We know light starts off as an electrical phenomenon and we know it ends up as an electrical phenomenon. We can note that without electricity there would be no artificial light, but I’ve already noted that the surface of light producing matter is alive with electromagnetic forces. On the other end, when light strikes matter, the matter emits electrons, or at least this is the view of a science that creates a particle for every effect. Light is one effect and thus is represented by a photon, while electricity is another effect and is represented by an electron. The reason science treats the two as different effects is that electricity is clearly generated and passes through wires while light is not (or at least wasn't before fiber optics). The magnetic properties of an electric flow can be measured while the electric properties of light are absent.
However, the difference might simply be a difference on how the same particle is structured. Electricity produces massive flows of electrons while light is composed of very small flows that constantly get smaller as the light travels. However, that smallness of the flows would not account for the fact that light does not evidence electric properties except in its production and its dissolution.
Is there something about the structure of light that, even though light is composed of electrons, neutralizes the magnetic properties of the light?

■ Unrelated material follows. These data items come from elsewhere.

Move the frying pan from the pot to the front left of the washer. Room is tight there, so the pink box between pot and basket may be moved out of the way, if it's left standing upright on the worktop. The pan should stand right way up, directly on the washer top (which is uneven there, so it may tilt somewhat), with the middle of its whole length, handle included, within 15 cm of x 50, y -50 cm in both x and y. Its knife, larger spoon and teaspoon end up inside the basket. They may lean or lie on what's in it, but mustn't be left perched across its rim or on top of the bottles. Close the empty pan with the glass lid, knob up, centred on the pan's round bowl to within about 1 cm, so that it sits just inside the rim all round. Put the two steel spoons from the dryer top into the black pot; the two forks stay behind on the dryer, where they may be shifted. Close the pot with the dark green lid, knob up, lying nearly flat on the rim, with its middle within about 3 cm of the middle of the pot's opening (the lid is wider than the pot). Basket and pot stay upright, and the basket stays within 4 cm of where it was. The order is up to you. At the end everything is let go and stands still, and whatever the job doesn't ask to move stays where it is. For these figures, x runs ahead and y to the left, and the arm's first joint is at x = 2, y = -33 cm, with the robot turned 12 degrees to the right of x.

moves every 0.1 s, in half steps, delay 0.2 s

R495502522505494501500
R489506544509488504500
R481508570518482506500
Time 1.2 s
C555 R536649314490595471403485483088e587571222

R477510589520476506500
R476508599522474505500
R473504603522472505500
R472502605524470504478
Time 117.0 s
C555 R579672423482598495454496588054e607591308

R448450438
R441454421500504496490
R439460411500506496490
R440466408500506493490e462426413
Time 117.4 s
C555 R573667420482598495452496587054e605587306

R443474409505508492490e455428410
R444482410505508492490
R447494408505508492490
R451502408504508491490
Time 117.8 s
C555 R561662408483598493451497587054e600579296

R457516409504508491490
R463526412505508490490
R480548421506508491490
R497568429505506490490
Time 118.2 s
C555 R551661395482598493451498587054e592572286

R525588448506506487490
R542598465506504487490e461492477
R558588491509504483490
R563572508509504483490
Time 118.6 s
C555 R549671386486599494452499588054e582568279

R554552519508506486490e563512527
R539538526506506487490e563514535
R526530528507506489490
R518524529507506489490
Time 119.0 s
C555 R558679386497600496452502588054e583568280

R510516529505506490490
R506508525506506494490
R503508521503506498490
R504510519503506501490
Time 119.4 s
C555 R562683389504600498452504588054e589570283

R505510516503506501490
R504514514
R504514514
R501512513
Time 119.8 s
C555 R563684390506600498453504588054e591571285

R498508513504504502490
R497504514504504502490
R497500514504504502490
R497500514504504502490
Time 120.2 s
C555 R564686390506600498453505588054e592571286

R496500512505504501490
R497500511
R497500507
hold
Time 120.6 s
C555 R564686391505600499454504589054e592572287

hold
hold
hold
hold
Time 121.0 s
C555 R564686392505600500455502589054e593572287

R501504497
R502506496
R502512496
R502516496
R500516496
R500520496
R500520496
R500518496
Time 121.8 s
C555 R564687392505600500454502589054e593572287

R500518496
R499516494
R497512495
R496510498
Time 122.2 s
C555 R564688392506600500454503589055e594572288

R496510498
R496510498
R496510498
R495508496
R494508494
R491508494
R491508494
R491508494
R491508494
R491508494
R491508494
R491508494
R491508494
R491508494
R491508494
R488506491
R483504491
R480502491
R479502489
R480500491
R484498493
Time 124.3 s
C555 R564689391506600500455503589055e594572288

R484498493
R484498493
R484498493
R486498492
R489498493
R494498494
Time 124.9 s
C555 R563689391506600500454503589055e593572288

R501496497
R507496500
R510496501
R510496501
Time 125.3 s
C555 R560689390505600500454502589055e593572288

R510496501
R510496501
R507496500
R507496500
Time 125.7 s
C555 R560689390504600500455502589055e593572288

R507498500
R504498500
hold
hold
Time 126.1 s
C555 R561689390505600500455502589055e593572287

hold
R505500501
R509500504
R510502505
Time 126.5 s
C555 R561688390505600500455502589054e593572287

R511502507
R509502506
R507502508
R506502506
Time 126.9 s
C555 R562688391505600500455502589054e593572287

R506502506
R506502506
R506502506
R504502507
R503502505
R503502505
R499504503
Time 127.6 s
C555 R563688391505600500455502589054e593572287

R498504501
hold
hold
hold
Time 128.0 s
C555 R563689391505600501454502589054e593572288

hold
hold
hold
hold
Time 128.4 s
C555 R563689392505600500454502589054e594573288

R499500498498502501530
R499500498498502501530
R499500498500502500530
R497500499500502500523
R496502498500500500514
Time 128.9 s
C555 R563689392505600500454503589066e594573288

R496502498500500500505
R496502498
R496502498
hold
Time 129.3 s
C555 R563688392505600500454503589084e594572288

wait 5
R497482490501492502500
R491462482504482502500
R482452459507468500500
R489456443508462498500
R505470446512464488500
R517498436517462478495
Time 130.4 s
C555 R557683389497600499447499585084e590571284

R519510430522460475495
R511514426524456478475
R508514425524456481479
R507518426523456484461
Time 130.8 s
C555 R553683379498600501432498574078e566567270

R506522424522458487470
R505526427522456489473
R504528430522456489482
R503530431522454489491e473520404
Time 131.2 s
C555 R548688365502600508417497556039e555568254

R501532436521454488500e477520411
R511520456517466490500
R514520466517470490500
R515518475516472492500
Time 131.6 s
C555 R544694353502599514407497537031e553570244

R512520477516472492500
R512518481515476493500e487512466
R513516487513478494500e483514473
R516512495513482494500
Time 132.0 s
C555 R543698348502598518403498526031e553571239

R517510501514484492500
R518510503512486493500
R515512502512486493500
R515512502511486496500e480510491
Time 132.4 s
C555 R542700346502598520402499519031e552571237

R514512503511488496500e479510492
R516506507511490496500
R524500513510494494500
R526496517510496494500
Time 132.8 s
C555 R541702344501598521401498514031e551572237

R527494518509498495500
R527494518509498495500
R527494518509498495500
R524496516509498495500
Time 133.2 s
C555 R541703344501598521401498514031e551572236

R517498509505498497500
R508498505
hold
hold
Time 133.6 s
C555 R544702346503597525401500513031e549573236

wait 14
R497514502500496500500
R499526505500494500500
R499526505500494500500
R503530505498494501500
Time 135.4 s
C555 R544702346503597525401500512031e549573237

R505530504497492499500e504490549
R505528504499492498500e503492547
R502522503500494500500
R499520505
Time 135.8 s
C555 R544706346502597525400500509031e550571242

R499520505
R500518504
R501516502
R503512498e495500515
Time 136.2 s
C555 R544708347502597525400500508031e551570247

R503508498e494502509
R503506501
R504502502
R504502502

If we produce a mechanism that regulates the expansion of light and that mechanism would, at the same time, neutralize lights magnetic properties while it was expanding, perhaps the objection that light is not composed of the same particle that electricity is composed of would disappear, at least for objective observers.
I’ll use recognized electrical phenomena to construct a mechanism that regulates the uniform expansion of light.
Constructing this mechanism is not hard, visualizing how it works not so easy. However, if we keep in mind the picture of flows of light breaking down over the surface of an ever expanding sphere which is a part of a series of spheres that make up the volume of light around an emitting object, we can actually understand how this mechanism both regulates light’s expansion and neutralizes its magnetic properties.